38

El mejor regalo que se le puede hacer a un hombre

Todo estaba preparado para el banquete. El duque, que, en contra de los deseos de su médico se había negado a que lo sangraran, se sentía mejor después de la siesta. Su capitán le había informado del éxito que había tenido su misión con el señor Astorre, apenas le molestaba la herida y se sentía animado con el recuerdo de los peligros que había salvado y la idea de los placeres que le quedaban por disfrutar. Encargó a dos pajes que hicieran entrega a su prometida de un cofrecillo forrado de terciopelo azul y decorado con cupidos grabados en marfil en el que había un collar de perlas del que colgaba un corazón de rubí. Minerva se habría quedado encantada con el regalo si se lo hubiera hecho el señor Astorre. Como seguramente se trataba del obsequio que el duque le habría hecho como suegro, no tuvo reparo en decir a sus damas de honor que se lo pusieran al cuello. A continuación envió al duque una nota de agradecimiento escrita en estilo formal y distante, aunque tan bellamente redactada como cabría esperar de una persona de su educación.
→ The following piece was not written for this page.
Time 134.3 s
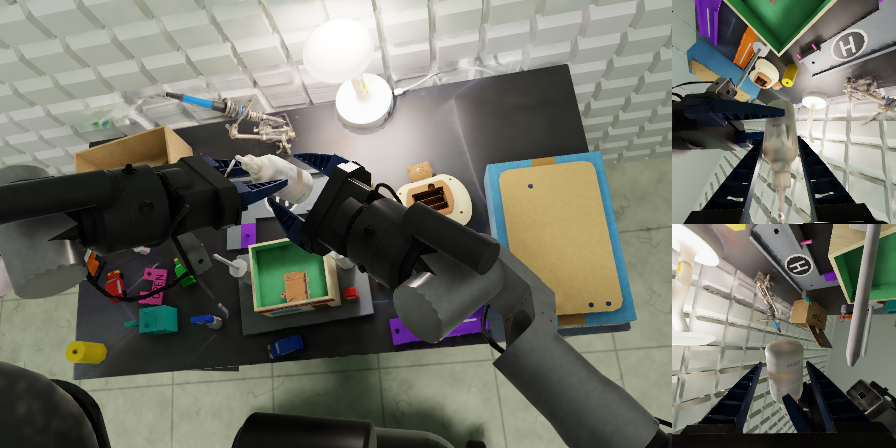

Aunque el príncipe Livio no había escatimado dinero para completar el vestuario de la novia, el vestido de brocado plateado que le había prestado Polissena sólo tenía un par de manchas de sangre, por lo que Minerva encargó a las doncellas de palacio que lo limpiaran. Aunque confiaba en que no se tratase de la sangre del príncipe, pensó que en el caso de que lo fuera, la limpieza sería un acto simbólico. Se preguntaba qué habría sentido hacia él si hubieran tenido una relación más estrecha; si él le hubiera hablado de la misma manera que lo había hecho el señor Mirandola; si no se hubiese comportado como el personaje distante y esquivo que había sido; si no le hubiera demostrado el escaso cariño que le había dispensado con aquella violencia que lo caracterizaba. Sus tres damas de honor habían reanudado sus cuchicheos. Aquellas tontitas no habían sufrido una experiencia como la que había vivido ella aquella semana. Minerva sentía lástima por una en concreto, Luisa Montalba, quien, obligada por el príncipe Livio, había tenido que hacerse pasar por ella; probablemente tendría que esperar un cierto tiempo a que se le pasara el miedo a descubrirse la cara.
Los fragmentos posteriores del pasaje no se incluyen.